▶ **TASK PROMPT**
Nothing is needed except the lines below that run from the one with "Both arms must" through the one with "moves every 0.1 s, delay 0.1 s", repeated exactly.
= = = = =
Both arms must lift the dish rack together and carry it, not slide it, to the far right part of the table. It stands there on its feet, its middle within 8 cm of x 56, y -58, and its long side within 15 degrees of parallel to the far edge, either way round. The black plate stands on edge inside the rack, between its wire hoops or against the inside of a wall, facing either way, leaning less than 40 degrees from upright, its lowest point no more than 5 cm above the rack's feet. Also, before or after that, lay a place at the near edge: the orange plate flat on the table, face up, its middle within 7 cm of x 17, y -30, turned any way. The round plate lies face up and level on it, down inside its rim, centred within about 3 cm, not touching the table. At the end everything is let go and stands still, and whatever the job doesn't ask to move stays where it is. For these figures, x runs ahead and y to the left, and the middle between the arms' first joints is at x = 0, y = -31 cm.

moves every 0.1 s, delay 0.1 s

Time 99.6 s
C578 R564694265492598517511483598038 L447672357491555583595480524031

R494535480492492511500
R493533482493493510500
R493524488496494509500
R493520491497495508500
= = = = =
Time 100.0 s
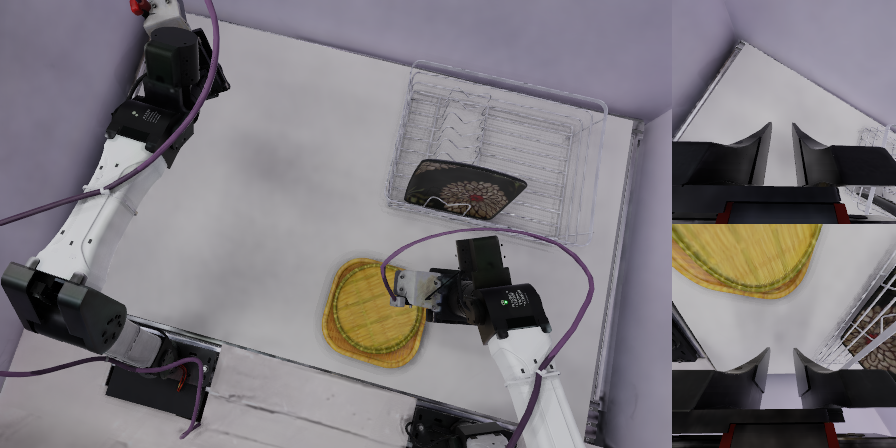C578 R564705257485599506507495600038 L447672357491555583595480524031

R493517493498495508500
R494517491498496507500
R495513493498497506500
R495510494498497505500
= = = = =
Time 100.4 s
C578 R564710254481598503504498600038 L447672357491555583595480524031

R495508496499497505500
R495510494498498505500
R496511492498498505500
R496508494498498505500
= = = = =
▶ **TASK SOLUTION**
Both arms must lift the dish rack together and carry it, not slide it, to the far right part of the table. It stands there on its feet, its middle within 8 cm of x 56, y -58, and its long side within 15 degrees of parallel to the far edge, either way round. The black plate stands on edge inside the rack, between its wire hoops or against the inside of a wall, facing either way, leaning less than 40 degrees from upright, its lowest point no more than 5 cm above the rack's feet. Also, before or after that, lay a place at the near edge: the orange plate flat on the table, face up, its middle within 7 cm of x 17, y -30, turned any way. The round plate lies face up and level on it, down inside its rim, centred within about 3 cm, not touching the table. At the end everything is let go and stands still, and whatever the job doesn't ask to move stays where it is. For these figures, x runs ahead and y to the left, and the middle between the arms' first joints is at x = 0, y = -31 cm.

moves every 0.1 s, delay 0.1 s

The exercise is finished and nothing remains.